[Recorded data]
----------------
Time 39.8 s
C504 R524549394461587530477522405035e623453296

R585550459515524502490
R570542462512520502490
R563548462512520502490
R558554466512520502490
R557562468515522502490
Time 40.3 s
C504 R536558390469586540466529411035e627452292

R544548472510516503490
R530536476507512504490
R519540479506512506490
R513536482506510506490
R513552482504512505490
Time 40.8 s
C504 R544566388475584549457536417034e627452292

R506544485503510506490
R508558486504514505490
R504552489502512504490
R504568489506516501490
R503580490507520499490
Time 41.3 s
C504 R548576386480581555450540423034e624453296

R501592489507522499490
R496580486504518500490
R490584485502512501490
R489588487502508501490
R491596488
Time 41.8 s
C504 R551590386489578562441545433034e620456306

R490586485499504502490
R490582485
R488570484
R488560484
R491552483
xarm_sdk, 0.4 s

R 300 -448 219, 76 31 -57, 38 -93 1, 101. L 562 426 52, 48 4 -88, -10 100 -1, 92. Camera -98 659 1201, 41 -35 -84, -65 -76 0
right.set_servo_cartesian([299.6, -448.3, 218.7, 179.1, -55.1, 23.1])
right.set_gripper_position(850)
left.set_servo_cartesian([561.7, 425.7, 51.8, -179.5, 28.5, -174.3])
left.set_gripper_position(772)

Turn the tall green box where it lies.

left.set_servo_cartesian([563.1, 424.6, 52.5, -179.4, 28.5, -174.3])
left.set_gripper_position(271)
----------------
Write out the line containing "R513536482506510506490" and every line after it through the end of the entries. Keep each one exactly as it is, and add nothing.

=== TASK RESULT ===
R513536482506510506490
R513552482504512505490
Time 40.8 s
C504 R544566388475584549457536417034e627452292

R506544485503510506490
R508558486504514505490
R504552489502512504490
R504568489506516501490
R503580490507520499490
Time 41.3 s
C504 R548576386480581555450540423034e624453296

R501592489507522499490
R496580486504518500490
R490584485502512501490
R489588487502508501490
R491596488
Time 41.8 s
C504 R551590386489578562441545433034e620456306

R490586485499504502490
R490582485
R488570484
R488560484
R491552483
xarm_sdk, 0.4 s

R 300 -448 219, 76 31 -57, 38 -93 1, 101. L 562 426 52, 48 4 -88, -10 100 -1, 92. Camera -98 659 1201, 41 -35 -84, -65 -76 0
right.set_servo_cartesian([299.6, -448.3, 218.7, 179.1, -55.1, 23.1])
right.set_gripper_position(850)
left.set_servo_cartesian([561.7, 425.7, 51.8, -179.5, 28.5, -174.3])
left.set_gripper_position(772)

Turn the tall green box where it lies.

left.set_servo_cartesian([563.1, 424.6, 52.5, -179.4, 28.5, -174.3])
left.set_gripper_position(271)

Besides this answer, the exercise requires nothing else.